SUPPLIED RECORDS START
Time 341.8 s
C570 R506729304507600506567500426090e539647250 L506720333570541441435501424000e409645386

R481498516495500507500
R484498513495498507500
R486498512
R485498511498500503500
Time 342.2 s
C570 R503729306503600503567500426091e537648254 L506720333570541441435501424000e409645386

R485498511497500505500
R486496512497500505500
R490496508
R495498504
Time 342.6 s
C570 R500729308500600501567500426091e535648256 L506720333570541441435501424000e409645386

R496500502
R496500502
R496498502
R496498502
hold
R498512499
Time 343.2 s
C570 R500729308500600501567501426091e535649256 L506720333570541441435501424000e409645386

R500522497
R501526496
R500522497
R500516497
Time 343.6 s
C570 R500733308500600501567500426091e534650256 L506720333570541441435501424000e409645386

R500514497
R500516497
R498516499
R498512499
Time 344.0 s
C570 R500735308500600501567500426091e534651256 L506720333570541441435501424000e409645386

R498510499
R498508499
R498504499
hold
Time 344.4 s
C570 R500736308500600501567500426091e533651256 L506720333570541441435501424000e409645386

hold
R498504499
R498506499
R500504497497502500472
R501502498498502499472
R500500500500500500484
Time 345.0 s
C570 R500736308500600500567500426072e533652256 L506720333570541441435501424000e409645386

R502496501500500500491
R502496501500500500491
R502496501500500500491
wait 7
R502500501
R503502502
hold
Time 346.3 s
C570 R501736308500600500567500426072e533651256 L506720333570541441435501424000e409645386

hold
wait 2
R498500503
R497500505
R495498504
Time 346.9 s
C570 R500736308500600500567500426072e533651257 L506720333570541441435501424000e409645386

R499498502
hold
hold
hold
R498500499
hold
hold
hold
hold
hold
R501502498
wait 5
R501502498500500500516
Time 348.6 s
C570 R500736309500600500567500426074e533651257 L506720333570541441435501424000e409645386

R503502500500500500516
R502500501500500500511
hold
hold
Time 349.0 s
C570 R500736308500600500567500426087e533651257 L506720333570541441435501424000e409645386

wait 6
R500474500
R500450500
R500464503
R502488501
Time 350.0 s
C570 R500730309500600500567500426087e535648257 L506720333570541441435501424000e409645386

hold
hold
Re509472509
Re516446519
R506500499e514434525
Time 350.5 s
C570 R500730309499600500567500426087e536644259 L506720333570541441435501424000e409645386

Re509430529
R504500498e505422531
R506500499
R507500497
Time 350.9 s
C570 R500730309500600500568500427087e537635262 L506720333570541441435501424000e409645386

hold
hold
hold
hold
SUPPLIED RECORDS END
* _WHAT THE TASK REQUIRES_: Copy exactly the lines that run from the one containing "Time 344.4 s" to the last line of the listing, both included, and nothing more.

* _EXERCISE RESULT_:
Time 344.4 s
C570 R500736308500600501567500426091e533651256 L506720333570541441435501424000e409645386

hold
R498504499
R498506499
R500504497497502500472
R501502498498502499472
R500500500500500500484
Time 345.0 s
C570 R500736308500600500567500426072e533652256 L506720333570541441435501424000e409645386

R502496501500500500491
R502496501500500500491
R502496501500500500491
wait 7
R502500501
R503502502
hold
Time 346.3 s
C570 R501736308500600500567500426072e533651256 L506720333570541441435501424000e409645386

hold
wait 2
R498500503
R497500505
R495498504
Time 346.9 s
C570 R500736308500600500567500426072e533651257 L506720333570541441435501424000e409645386

R499498502
hold
hold
hold
R498500499
hold
hold
hold
hold
hold
R501502498
wait 5
R501502498500500500516
Time 348.6 s
C570 R500736309500600500567500426074e533651257 L506720333570541441435501424000e409645386

R503502500500500500516
R502500501500500500511
hold
hold
Time 349.0 s
C570 R500736308500600500567500426087e533651257 L506720333570541441435501424000e409645386

wait 6
R500474500
R500450500
R500464503
R502488501
Time 350.0 s
C570 R500730309500600500567500426087e535648257 L506720333570541441435501424000e409645386

hold
hold
Re509472509
Re516446519
R506500499e514434525
Time 350.5 s
C570 R500730309499600500567500426087e536644259 L506720333570541441435501424000e409645386

Re509430529
R504500498e505422531
R506500499
R507500497
Time 350.9 s
C570 R500730309500600500568500427087e537635262 L506720333570541441435501424000e409645386

hold
hold
hold
hold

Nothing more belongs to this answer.